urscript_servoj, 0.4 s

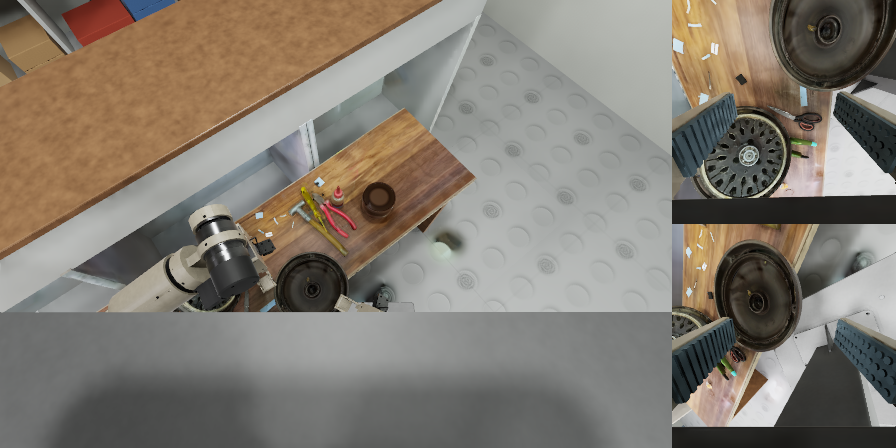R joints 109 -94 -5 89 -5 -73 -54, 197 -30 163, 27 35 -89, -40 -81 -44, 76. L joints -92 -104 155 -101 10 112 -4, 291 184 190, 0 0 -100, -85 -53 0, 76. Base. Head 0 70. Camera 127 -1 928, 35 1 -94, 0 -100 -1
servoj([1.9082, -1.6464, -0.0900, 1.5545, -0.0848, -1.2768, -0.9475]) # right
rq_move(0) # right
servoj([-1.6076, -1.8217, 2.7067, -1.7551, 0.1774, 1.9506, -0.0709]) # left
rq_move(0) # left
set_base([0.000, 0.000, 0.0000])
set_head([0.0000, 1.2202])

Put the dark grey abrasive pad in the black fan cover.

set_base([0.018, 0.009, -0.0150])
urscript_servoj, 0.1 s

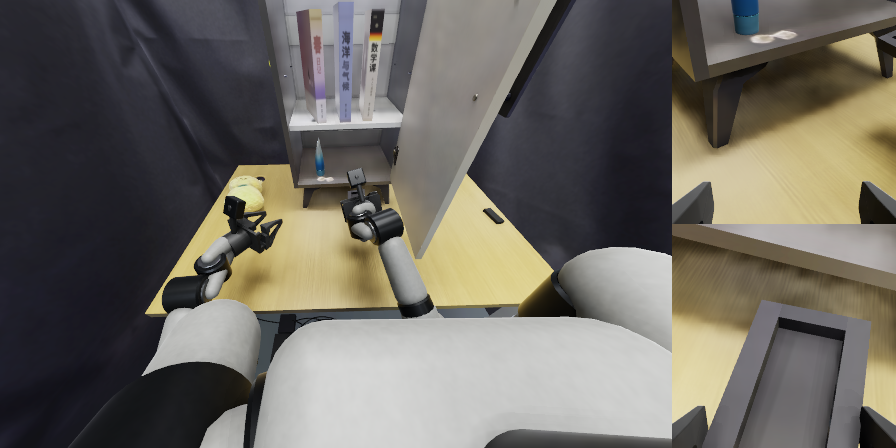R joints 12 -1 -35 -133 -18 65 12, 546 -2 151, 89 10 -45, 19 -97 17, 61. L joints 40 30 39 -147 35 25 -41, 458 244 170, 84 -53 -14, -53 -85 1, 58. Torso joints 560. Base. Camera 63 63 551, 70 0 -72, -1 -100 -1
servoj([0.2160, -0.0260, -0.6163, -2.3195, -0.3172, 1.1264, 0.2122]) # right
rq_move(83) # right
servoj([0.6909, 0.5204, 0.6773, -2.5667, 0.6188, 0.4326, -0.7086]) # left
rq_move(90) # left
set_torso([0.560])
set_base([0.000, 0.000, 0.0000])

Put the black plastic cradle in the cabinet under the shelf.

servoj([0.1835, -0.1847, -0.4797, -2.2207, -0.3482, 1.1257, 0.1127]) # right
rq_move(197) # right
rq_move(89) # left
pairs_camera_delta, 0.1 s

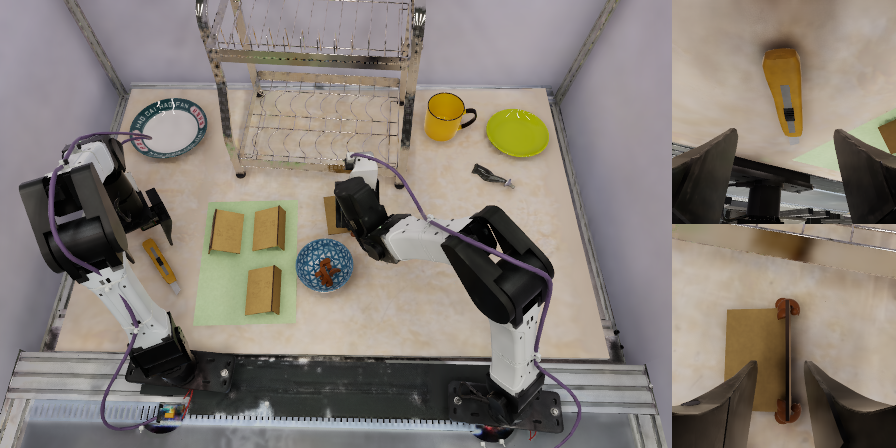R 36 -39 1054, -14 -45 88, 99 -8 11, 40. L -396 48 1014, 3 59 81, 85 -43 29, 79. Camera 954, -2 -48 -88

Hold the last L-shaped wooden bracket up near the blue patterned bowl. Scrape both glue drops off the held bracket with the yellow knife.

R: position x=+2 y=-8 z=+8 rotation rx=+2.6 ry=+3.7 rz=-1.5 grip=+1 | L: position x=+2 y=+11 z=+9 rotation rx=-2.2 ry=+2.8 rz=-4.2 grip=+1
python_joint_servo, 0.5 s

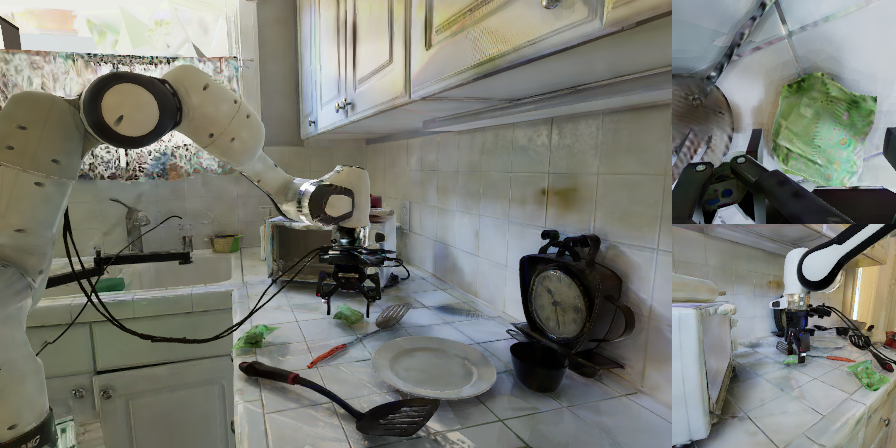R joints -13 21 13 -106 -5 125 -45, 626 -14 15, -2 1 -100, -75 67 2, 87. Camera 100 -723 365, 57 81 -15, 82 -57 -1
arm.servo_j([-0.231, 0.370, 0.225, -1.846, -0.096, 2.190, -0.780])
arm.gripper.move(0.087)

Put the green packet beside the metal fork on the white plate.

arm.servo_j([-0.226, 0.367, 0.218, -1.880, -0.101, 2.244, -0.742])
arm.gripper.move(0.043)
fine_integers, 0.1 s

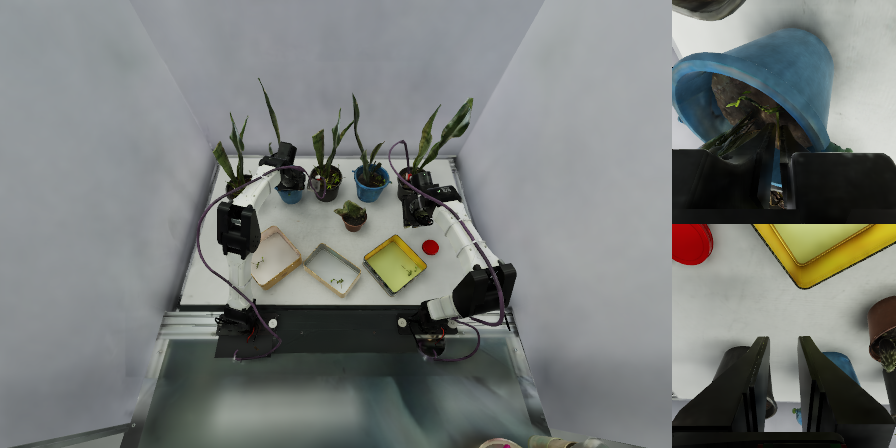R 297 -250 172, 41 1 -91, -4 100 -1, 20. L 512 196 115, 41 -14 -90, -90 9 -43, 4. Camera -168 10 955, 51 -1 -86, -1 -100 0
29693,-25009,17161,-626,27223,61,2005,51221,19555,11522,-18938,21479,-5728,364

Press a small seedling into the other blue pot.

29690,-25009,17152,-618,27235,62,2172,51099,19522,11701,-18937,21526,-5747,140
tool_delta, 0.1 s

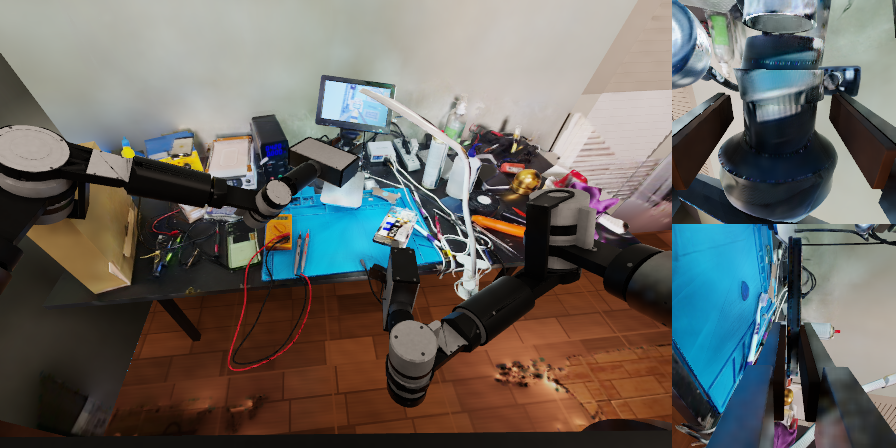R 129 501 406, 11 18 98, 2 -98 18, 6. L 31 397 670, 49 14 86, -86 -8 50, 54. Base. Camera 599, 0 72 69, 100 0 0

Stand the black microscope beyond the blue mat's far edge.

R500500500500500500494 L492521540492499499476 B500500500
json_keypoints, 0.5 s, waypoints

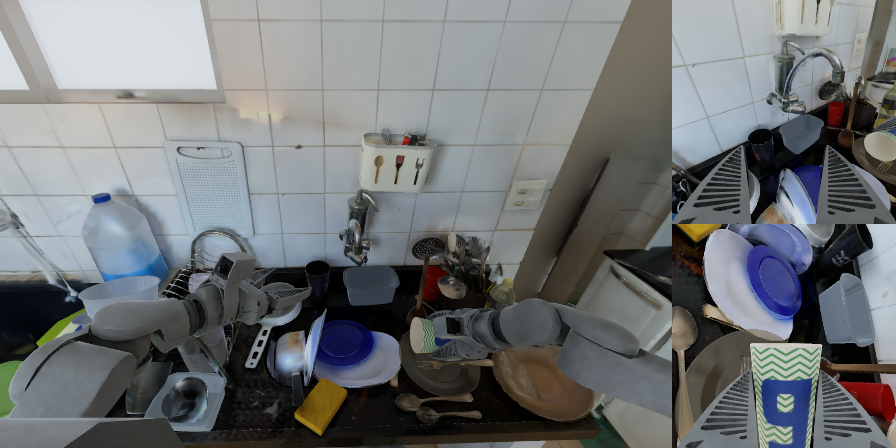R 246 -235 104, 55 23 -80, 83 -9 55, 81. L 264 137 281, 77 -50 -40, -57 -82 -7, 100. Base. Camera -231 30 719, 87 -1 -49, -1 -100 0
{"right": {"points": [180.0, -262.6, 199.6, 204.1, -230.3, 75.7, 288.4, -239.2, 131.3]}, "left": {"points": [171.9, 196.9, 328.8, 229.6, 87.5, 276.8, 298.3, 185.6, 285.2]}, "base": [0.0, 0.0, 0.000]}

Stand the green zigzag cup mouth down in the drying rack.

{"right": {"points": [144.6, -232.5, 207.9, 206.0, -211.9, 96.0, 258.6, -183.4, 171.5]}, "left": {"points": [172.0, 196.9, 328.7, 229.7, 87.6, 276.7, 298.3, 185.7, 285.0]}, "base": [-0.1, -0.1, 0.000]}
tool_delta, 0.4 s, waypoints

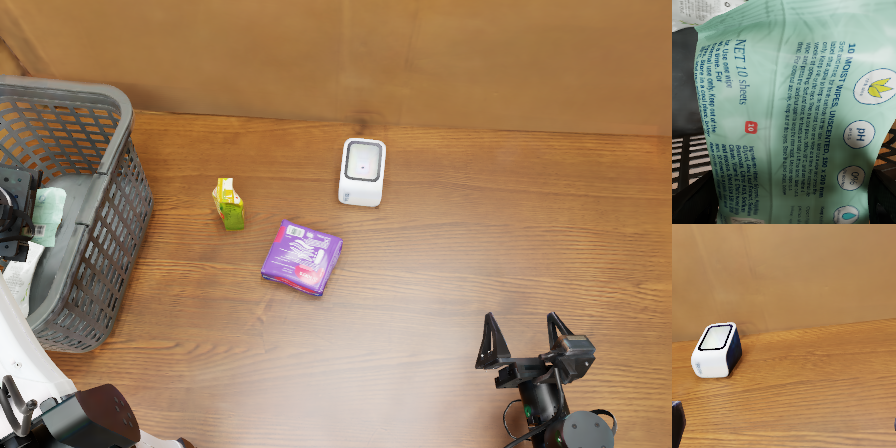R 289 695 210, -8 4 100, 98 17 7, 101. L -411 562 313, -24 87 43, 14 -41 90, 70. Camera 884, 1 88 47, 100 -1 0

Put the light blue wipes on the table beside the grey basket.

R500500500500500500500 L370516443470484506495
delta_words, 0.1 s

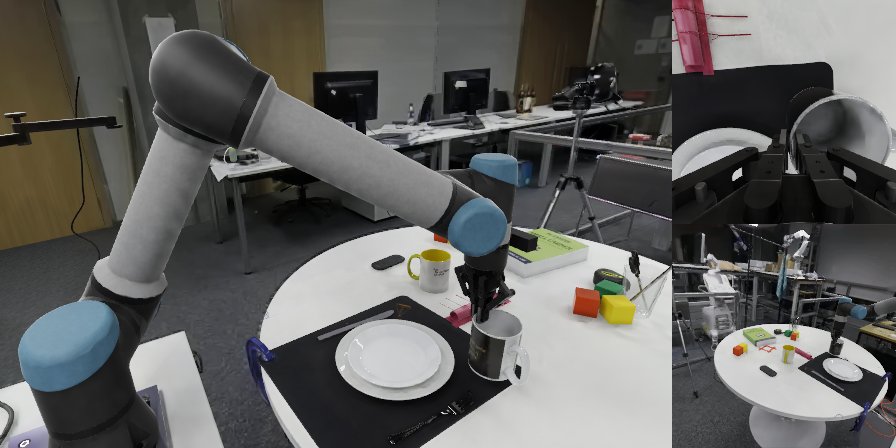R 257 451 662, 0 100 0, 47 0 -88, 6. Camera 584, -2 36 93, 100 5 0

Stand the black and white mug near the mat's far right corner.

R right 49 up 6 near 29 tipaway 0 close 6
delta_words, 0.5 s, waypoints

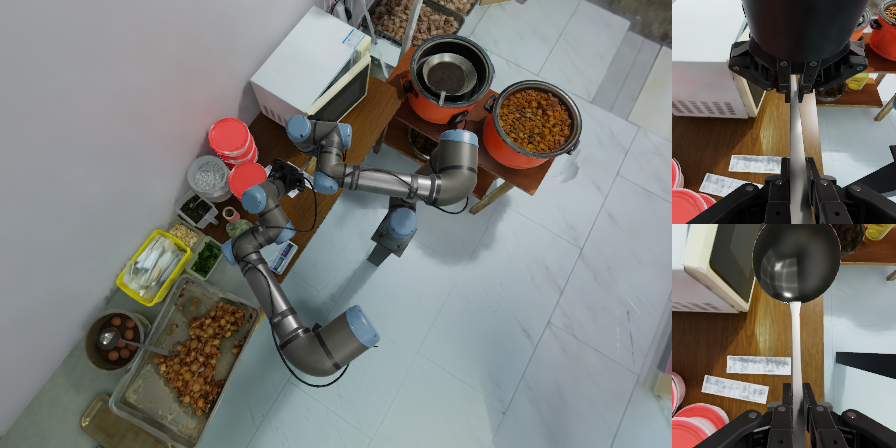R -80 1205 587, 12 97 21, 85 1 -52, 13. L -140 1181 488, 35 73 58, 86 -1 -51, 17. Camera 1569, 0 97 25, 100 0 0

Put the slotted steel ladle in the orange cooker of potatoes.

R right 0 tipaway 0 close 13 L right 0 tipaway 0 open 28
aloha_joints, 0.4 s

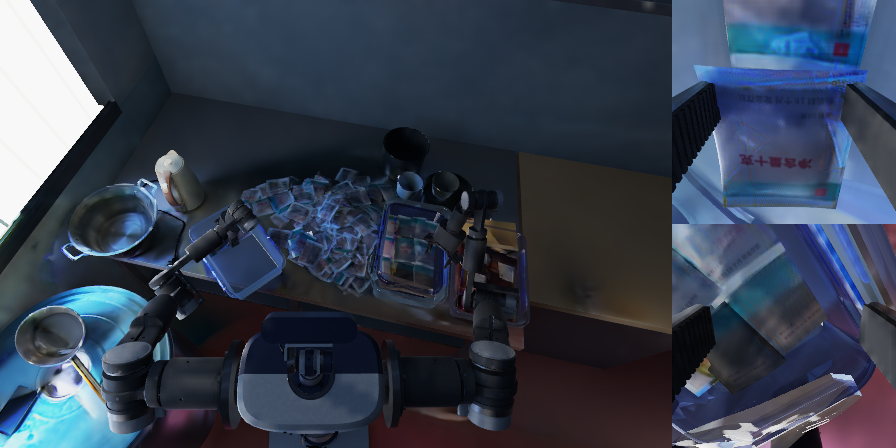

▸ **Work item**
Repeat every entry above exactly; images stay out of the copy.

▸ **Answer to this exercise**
urscript_servoj, 0.4 s

R joints 109 -94 -5 89 -5 -73 -54, 197 -30 163, 27 35 -89, -40 -81 -44, 76. L joints -92 -104 155 -101 10 112 -4, 291 184 190, 0 0 -100, -85 -53 0, 76. Base. Head 0 70. Camera 127 -1 928, 35 1 -94, 0 -100 -1
servoj([1.9082, -1.6464, -0.0900, 1.5545, -0.0848, -1.2768, -0.9475]) # right
rq_move(0) # right
servoj([-1.6076, -1.8217, 2.7067, -1.7551, 0.1774, 1.9506, -0.0709]) # left
rq_move(0) # left
set_base([0.000, 0.000, 0.0000])
set_head([0.0000, 1.2202])

Put the dark grey abrasive pad in the black fan cover.

set_base([0.018, 0.009, -0.0150])
urscript_servoj, 0.1 s

R joints 12 -1 -35 -133 -18 65 12, 546 -2 151, 89 10 -45, 19 -97 17, 61. L joints 40 30 39 -147 35 25 -41, 458 244 170, 84 -53 -14, -53 -85 1, 58. Torso joints 560. Base. Camera 63 63 551, 70 0 -72, -1 -100 -1
servoj([0.2160, -0.0260, -0.6163, -2.3195, -0.3172, 1.1264, 0.2122]) # right
rq_move(83) # right
servoj([0.6909, 0.5204, 0.6773, -2.5667, 0.6188, 0.4326, -0.7086]) # left
rq_move(90) # left
set_torso([0.560])
set_base([0.000, 0.000, 0.0000])

Put the black plastic cradle in the cabinet under the shelf.

servoj([0.1835, -0.1847, -0.4797, -2.2207, -0.3482, 1.1257, 0.1127]) # right
rq_move(197) # right
rq_move(89) # left
pairs_camera_delta, 0.1 s

R 36 -39 1054, -14 -45 88, 99 -8 11, 40. L -396 48 1014, 3 59 81, 85 -43 29, 79. Camera 954, -2 -48 -88

Hold the last L-shaped wooden bracket up near the blue patterned bowl. Scrape both glue drops off the held bracket with the yellow knife.

R: position x=+2 y=-8 z=+8 rotation rx=+2.6 ry=+3.7 rz=-1.5 grip=+1 | L: position x=+2 y=+11 z=+9 rotation rx=-2.2 ry=+2.8 rz=-4.2 grip=+1
python_joint_servo, 0.5 s

R joints -13 21 13 -106 -5 125 -45, 626 -14 15, -2 1 -100, -75 67 2, 87. Camera 100 -723 365, 57 81 -15, 82 -57 -1
arm.servo_j([-0.231, 0.370, 0.225, -1.846, -0.096, 2.190, -0.780])
arm.gripper.move(0.087)

Put the green packet beside the metal fork on the white plate.

arm.servo_j([-0.226, 0.367, 0.218, -1.880, -0.101, 2.244, -0.742])
arm.gripper.move(0.043)
fine_integers, 0.1 s

R 297 -250 172, 41 1 -91, -4 100 -1, 20. L 512 196 115, 41 -14 -90, -90 9 -43, 4. Camera -168 10 955, 51 -1 -86, -1 -100 0
29693,-25009,17161,-626,27223,61,2005,51221,19555,11522,-18938,21479,-5728,364

Press a small seedling into the other blue pot.

29690,-25009,17152,-618,27235,62,2172,51099,19522,11701,-18937,21526,-5747,140
tool_delta, 0.1 s

R 129 501 406, 11 18 98, 2 -98 18, 6. L 31 397 670, 49 14 86, -86 -8 50, 54. Base. Camera 599, 0 72 69, 100 0 0

Stand the black microscope beyond the blue mat's far edge.

R500500500500500500494 L492521540492499499476 B500500500
json_keypoints, 0.5 s, waypoints

R 246 -235 104, 55 23 -80, 83 -9 55, 81. L 264 137 281, 77 -50 -40, -57 -82 -7, 100. Base. Camera -231 30 719, 87 -1 -49, -1 -100 0
{"right": {"points": [180.0, -262.6, 199.6, 204.1, -230.3, 75.7, 288.4, -239.2, 131.3]}, "left": {"points": [171.9, 196.9, 328.8, 229.6, 87.5, 276.8, 298.3, 185.6, 285.2]}, "base": [0.0, 0.0, 0.000]}

Stand the green zigzag cup mouth down in the drying rack.

{"right": {"points": [144.6, -232.5, 207.9, 206.0, -211.9, 96.0, 258.6, -183.4, 171.5]}, "left": {"points": [172.0, 196.9, 328.7, 229.7, 87.6, 276.7, 298.3, 185.7, 285.0]}, "base": [-0.1, -0.1, 0.000]}
tool_delta, 0.4 s, waypoints

R 289 695 210, -8 4 100, 98 17 7, 101. L -411 562 313, -24 87 43, 14 -41 90, 70. Camera 884, 1 88 47, 100 -1 0

Put the light blue wipes on the table beside the grey basket.

R500500500500500500500 L370516443470484506495
delta_words, 0.1 s

R 257 451 662, 0 100 0, 47 0 -88, 6. Camera 584, -2 36 93, 100 5 0

Stand the black and white mug near the mat's far right corner.

R right 49 up 6 near 29 tipaway 0 close 6
delta_words, 0.5 s, waypoints

R -80 1205 587, 12 97 21, 85 1 -52, 13. L -140 1181 488, 35 73 58, 86 -1 -51, 17. Camera 1569, 0 97 25, 100 0 0

Put the slotted steel ladle in the orange cooker of potatoes.

R right 0 tipaway 0 close 13 L right 0 tipaway 0 open 28
aloha_joints, 0.4 s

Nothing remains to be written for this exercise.